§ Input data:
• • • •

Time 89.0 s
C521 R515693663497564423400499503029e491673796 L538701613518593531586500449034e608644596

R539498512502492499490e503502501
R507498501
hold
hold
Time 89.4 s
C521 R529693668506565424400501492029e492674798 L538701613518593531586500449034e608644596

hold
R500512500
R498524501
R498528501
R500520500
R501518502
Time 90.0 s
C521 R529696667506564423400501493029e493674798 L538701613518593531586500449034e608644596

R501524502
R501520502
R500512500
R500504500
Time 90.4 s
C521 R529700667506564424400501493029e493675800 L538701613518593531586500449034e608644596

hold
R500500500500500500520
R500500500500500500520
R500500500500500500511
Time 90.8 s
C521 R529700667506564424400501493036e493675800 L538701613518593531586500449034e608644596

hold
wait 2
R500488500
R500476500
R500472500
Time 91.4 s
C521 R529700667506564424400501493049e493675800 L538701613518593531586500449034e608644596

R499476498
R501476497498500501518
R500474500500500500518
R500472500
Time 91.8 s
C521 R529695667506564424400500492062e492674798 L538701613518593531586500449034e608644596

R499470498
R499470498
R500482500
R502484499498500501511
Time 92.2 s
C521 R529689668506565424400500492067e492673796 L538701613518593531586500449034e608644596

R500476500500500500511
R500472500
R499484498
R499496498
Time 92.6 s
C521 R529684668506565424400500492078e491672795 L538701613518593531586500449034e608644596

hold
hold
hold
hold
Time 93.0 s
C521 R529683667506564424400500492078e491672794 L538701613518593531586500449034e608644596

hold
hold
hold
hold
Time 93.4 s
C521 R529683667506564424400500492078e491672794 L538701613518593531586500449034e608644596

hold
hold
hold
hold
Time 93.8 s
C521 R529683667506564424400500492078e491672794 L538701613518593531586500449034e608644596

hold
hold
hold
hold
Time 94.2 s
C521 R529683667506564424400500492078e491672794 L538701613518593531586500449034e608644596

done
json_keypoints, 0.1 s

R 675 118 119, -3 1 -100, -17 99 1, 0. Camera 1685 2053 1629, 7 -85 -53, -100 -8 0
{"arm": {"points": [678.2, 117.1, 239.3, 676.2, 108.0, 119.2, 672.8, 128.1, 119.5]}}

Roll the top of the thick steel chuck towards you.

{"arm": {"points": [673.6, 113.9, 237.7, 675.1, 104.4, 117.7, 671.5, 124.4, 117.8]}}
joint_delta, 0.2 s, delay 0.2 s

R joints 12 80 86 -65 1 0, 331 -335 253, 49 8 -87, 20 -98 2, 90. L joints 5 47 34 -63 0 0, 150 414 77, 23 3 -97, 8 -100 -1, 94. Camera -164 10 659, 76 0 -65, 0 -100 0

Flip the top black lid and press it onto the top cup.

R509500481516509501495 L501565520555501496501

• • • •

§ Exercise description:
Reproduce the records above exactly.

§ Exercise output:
Time 89.0 s
C521 R515693663497564423400499503029e491673796 L538701613518593531586500449034e608644596

R539498512502492499490e503502501
R507498501
hold
hold
Time 89.4 s
C521 R529693668506565424400501492029e492674798 L538701613518593531586500449034e608644596

hold
R500512500
R498524501
R498528501
R500520500
R501518502
Time 90.0 s
C521 R529696667506564423400501493029e493674798 L538701613518593531586500449034e608644596

R501524502
R501520502
R500512500
R500504500
Time 90.4 s
C521 R529700667506564424400501493029e493675800 L538701613518593531586500449034e608644596

hold
R500500500500500500520
R500500500500500500520
R500500500500500500511
Time 90.8 s
C521 R529700667506564424400501493036e493675800 L538701613518593531586500449034e608644596

hold
wait 2
R500488500
R500476500
R500472500
Time 91.4 s
C521 R529700667506564424400501493049e493675800 L538701613518593531586500449034e608644596

R499476498
R501476497498500501518
R500474500500500500518
R500472500
Time 91.8 s
C521 R529695667506564424400500492062e492674798 L538701613518593531586500449034e608644596

R499470498
R499470498
R500482500
R502484499498500501511
Time 92.2 s
C521 R529689668506565424400500492067e492673796 L538701613518593531586500449034e608644596

R500476500500500500511
R500472500
R499484498
R499496498
Time 92.6 s
C521 R529684668506565424400500492078e491672795 L538701613518593531586500449034e608644596

hold
hold
hold
hold
Time 93.0 s
C521 R529683667506564424400500492078e491672794 L538701613518593531586500449034e608644596

hold
hold
hold
hold
Time 93.4 s
C521 R529683667506564424400500492078e491672794 L538701613518593531586500449034e608644596

hold
hold
hold
hold
Time 93.8 s
C521 R529683667506564424400500492078e491672794 L538701613518593531586500449034e608644596

hold
hold
hold
hold
Time 94.2 s
C521 R529683667506564424400500492078e491672794 L538701613518593531586500449034e608644596

done
json_keypoints, 0.1 s

R 675 118 119, -3 1 -100, -17 99 1, 0. Camera 1685 2053 1629, 7 -85 -53, -100 -8 0
{"arm": {"points": [678.2, 117.1, 239.3, 676.2, 108.0, 119.2, 672.8, 128.1, 119.5]}}

Roll the top of the thick steel chuck towards you.

{"arm": {"points": [673.6, 113.9, 237.7, 675.1, 104.4, 117.7, 671.5, 124.4, 117.8]}}
joint_delta, 0.2 s, delay 0.2 s

R joints 12 80 86 -65 1 0, 331 -335 253, 49 8 -87, 20 -98 2, 90. L joints 5 47 34 -63 0 0, 150 414 77, 23 3 -97, 8 -100 -1, 94. Camera -164 10 659, 76 0 -65, 0 -100 0

Flip the top black lid and press it onto the top cup.

R509500481516509501495 L501565520555501496501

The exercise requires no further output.